Deine Pflanze benötigt also genau wie Du Nährstoffe in verschiedensten Konzentrationen um ein vitales Leben zu führen. Man unterscheidet hier zwischen Makronährstoffe (Hauptelemente) und Mikronährstoffe (Spurenelemente). Der Unterschied liegt in der Menge der aufgenommenen Stoffe. So benötigt Dein Gewächs wahrscheinlich am meisten Stickstoff gefolgt von Phosphor, Kalium, Magnesium, Schwefel und Kalzium. Natürlich dürfen auch Kohlendioxid, Sauerstoff und Wasserstoff nicht fehlen, diese solllte allerdings im ausreichenden Maße vor handen sein.

Auf der anderen Seite stehen die weniger benötigten Nährstoffe, die Spurenelemente. Hier zu gehören Eisen, Kupfer, Bor, Zink, Molybdän, Silizium und Mangan. Alle diese Nährstoffe erfüllen wie auch in deinem Körper, verschiedenste Aufgaben. Angefangen von Zellbausteinen, über Andockstellen für Emzyme bis zu Energielieferanten, decken diese Elemente alle Aufgaben im pflanzlichen wie auch im menschlichen Leben ab.

Pflanzen nehmen nicht nur über die Wurzeln Nährelemente auf, sondern auch über Spaltöffnungen am Blatt, durch so genannte Stomata. Um diese Nährstoffe an ihren gewünschten Platz zu bringen, hat die Pflanze genau wie wir Menschen ein Netz von Gefäßen, welche diese Stoffe im Pflanzenkörper verteilt. Was bei uns Blutbahn heißt nennt sich bei den Pflanzen das Phloem und Xylem. Das Phloem ist zu ständig für die Verteilung der Nährstoffe und das Xylem für den Wassertransport.

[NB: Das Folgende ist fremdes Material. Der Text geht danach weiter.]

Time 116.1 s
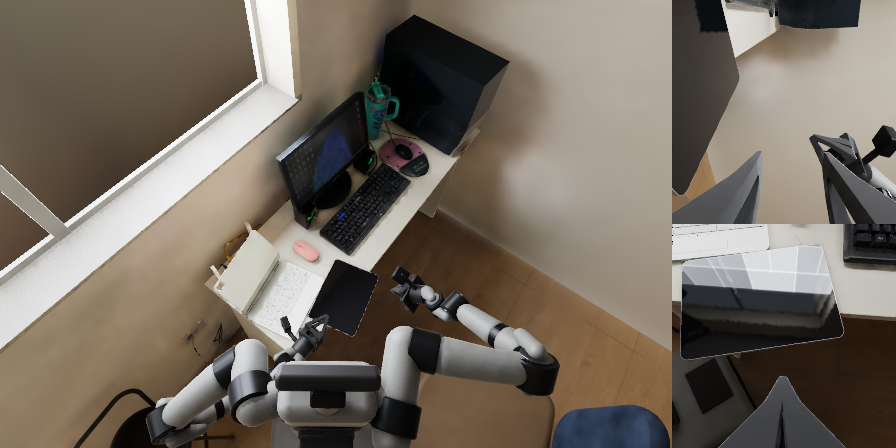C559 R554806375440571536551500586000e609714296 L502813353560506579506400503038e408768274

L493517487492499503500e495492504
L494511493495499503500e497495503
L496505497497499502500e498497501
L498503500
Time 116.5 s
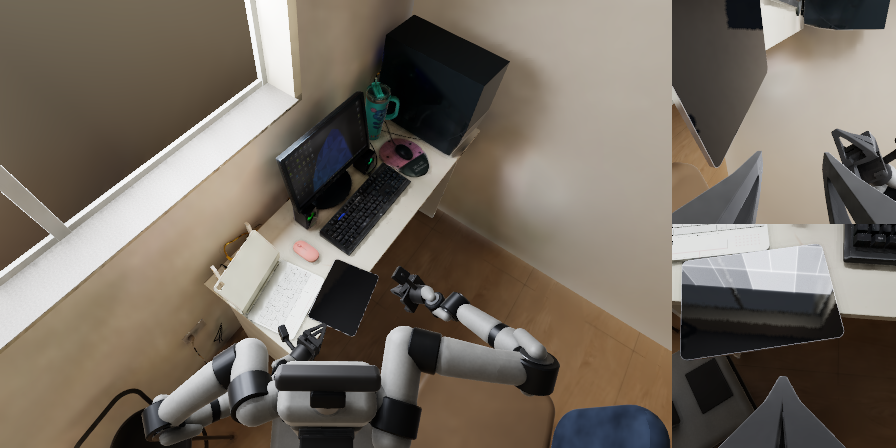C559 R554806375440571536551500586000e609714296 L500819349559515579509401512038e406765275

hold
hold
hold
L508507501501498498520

Tipp: Die Nährstoffversorgung der Pflanze hängt natürlich mit deren Wasserversorgung zusammen. Hier kannst Du lesen wie man Zimmerpflanzen richtig gießt.

Bild vertrocknete Sonnenblume

Sink- und Sourceorgane: Ein Geben und Nehmen

Sourceorgane sind die Kraftwerke im pflanzlichen Gewebe. Es sind ältere Blätter, die durch ihre große Fläche mehr lebenswichtige Kohlenhydrate bilden als sie eigentlich benötigen. Diese gelangen dann über das Phloem an Stellen an denen sie benötigt werden, wie bspw. Blüten, Früchte und noch junge Blätter. Diese Stellen, an denen die abtransportierten Kohlenhydrate dann verstoffwechselt werden nennen sich Sinkorgane.

Mobile und immobile Nährstoffe

Neben den Makro- und Mikroelementen unterscheidet man auch noch zwischen mobilen und immobilen Nährstoffen. Mobile Nährstoffe sind Stickstoff in Form von Nitrat, Phosphor als Phosphat, Kalium , Magnesium, Chlor , Zink und Molybdän. Immobile Nährstoffe sind Calcium, Schwefel, Eisen, Bor und Kupfer.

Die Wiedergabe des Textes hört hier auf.